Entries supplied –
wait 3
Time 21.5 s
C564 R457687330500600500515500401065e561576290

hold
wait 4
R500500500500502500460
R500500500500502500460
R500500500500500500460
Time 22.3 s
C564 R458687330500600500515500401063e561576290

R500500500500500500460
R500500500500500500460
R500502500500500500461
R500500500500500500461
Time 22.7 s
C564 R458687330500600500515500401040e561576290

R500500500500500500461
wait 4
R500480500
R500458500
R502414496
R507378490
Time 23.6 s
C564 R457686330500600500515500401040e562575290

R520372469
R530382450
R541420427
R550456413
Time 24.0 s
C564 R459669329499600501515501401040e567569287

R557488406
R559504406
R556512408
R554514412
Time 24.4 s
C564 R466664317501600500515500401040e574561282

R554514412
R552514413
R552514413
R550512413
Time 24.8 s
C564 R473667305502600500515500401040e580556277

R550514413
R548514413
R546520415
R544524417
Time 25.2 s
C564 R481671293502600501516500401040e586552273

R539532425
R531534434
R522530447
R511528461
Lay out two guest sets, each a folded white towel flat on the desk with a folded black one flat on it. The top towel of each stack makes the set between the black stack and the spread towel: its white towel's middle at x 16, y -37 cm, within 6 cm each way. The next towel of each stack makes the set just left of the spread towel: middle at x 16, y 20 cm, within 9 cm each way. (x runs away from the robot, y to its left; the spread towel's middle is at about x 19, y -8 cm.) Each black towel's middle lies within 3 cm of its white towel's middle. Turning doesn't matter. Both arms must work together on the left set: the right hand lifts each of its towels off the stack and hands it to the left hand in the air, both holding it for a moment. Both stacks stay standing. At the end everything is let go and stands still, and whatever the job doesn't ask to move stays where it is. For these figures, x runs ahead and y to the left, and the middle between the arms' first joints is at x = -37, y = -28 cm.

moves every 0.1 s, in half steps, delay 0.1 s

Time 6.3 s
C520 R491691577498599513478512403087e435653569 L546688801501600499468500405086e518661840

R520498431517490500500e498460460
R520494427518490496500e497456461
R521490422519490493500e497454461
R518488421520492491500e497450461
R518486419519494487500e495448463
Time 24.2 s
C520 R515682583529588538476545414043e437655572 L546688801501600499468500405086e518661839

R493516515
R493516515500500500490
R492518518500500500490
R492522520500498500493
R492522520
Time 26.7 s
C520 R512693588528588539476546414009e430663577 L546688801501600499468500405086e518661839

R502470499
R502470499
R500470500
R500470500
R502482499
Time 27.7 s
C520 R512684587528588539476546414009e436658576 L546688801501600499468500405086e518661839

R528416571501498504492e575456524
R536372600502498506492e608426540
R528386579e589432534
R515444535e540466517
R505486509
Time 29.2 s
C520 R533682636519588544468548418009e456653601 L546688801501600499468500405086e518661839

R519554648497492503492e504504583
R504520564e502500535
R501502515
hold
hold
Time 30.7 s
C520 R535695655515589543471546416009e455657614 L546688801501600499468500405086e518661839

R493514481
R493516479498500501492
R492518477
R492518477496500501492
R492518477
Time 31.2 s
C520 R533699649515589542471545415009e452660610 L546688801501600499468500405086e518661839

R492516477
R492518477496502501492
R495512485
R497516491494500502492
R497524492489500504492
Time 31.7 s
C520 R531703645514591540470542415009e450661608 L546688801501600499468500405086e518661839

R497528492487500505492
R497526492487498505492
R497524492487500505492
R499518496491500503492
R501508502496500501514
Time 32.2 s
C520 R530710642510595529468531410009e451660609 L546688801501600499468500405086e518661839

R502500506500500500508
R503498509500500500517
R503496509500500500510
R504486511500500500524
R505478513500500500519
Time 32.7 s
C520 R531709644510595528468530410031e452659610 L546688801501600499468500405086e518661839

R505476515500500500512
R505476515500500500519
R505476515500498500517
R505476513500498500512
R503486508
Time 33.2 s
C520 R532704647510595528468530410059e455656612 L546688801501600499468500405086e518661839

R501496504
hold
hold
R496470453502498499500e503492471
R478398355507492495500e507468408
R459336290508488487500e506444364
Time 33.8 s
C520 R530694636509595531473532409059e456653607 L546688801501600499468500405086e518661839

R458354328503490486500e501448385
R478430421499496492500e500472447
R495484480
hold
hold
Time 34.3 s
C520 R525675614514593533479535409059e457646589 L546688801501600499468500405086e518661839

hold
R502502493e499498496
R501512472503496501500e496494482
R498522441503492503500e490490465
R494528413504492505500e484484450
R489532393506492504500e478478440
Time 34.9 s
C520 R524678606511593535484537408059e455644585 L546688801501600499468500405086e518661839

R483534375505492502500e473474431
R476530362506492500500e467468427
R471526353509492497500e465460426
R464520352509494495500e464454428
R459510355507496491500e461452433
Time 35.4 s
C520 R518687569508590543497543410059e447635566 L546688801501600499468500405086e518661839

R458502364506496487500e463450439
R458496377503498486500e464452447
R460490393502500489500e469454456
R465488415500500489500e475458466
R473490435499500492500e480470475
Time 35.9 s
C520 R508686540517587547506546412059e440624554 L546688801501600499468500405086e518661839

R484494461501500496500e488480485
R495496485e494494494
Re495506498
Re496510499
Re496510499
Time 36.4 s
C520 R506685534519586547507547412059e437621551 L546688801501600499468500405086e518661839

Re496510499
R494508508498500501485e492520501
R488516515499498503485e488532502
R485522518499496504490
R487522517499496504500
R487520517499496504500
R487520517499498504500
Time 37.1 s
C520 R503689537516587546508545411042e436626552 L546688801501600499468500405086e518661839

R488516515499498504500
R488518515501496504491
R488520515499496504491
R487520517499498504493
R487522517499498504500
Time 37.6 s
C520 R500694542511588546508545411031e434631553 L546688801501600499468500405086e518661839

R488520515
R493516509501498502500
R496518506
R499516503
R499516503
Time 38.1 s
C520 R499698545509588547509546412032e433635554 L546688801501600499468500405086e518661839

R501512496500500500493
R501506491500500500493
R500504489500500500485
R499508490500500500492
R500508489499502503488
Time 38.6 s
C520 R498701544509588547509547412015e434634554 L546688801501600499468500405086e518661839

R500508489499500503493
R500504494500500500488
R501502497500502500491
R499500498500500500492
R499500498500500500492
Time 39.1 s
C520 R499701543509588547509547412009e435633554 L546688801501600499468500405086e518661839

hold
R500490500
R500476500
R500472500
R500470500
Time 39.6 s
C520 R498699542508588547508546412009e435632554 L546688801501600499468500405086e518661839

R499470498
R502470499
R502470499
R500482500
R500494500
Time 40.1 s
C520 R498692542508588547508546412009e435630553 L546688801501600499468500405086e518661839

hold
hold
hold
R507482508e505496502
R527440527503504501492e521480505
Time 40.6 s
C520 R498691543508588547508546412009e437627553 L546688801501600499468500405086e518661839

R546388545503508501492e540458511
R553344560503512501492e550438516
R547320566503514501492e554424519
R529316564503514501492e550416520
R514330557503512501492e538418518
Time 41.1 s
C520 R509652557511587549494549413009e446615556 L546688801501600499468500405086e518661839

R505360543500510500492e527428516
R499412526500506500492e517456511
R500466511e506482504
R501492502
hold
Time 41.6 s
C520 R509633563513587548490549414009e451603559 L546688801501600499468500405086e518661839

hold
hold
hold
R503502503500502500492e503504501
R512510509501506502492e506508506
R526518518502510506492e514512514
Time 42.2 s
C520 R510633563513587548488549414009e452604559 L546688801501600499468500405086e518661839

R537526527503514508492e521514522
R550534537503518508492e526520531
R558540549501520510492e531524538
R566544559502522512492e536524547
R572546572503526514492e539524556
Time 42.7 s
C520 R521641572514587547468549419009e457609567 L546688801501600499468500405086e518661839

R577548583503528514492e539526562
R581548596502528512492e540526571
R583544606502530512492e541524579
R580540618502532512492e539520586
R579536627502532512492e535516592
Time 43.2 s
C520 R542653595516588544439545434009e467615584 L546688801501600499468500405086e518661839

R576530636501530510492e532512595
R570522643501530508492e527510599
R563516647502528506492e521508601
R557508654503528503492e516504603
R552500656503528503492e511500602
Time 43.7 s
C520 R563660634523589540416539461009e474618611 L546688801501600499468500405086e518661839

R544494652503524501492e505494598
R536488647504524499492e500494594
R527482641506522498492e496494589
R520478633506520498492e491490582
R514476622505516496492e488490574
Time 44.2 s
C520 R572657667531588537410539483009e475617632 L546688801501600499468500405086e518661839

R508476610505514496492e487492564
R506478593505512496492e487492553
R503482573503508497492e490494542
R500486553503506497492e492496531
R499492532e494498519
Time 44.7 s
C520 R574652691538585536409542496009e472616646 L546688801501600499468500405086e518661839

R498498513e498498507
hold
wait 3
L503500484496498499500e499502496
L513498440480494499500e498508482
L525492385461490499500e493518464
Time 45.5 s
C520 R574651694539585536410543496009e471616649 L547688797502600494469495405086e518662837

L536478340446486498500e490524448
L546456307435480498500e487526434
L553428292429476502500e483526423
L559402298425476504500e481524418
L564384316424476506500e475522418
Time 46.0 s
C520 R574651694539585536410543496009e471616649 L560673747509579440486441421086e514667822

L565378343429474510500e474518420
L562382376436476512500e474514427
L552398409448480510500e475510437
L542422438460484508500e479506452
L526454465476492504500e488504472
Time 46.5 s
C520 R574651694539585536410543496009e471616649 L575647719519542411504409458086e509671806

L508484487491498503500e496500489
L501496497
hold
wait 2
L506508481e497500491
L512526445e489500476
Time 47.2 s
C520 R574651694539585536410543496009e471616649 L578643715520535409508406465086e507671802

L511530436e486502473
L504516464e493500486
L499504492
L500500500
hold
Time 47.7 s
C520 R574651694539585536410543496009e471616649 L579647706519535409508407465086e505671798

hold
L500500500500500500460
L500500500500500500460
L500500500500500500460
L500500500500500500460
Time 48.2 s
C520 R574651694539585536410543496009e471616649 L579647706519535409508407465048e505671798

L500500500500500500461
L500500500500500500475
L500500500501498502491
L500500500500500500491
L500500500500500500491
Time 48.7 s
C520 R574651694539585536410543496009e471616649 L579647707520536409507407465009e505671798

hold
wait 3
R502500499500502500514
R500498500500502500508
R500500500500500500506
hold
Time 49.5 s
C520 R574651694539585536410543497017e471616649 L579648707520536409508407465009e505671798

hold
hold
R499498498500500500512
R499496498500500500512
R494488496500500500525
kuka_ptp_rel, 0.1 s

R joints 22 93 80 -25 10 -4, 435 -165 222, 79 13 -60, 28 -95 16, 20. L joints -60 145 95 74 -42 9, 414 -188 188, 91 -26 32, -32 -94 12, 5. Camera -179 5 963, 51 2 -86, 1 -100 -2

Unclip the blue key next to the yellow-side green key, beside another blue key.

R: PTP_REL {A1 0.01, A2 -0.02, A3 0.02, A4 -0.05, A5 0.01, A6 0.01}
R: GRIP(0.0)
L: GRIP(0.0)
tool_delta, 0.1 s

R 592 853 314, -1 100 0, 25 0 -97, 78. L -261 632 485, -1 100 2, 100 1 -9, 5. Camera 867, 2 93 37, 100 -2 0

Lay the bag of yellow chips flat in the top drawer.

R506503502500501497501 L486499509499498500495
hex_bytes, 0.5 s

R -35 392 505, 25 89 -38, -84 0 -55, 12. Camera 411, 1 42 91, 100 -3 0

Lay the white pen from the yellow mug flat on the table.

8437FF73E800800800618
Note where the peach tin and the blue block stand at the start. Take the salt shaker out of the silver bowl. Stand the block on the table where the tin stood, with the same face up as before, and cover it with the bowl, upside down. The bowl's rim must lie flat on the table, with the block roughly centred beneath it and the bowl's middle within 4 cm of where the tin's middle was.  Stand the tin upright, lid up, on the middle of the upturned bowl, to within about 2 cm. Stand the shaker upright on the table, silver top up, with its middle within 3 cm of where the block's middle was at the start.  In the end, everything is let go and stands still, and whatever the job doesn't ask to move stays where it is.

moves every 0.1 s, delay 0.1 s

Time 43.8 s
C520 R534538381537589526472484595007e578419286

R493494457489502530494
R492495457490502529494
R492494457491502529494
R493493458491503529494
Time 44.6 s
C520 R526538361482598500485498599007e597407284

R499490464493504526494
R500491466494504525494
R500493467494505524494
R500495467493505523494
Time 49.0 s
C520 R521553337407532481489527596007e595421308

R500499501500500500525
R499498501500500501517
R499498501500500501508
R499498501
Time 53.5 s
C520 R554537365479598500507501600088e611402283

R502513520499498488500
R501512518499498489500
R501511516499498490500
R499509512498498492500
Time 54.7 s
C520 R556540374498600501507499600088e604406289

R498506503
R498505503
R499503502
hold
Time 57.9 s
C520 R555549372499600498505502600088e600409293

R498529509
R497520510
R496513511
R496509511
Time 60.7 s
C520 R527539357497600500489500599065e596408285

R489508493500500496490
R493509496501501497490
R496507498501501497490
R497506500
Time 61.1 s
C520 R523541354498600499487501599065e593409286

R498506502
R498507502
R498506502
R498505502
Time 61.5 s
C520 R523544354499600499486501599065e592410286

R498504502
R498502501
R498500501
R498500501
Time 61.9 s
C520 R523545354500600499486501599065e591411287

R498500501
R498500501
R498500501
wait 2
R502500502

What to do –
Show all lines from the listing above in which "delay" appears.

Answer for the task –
moves every 0.1 s, in half steps, delay 0.1 s
moves every 0.1 s, delay 0.1 s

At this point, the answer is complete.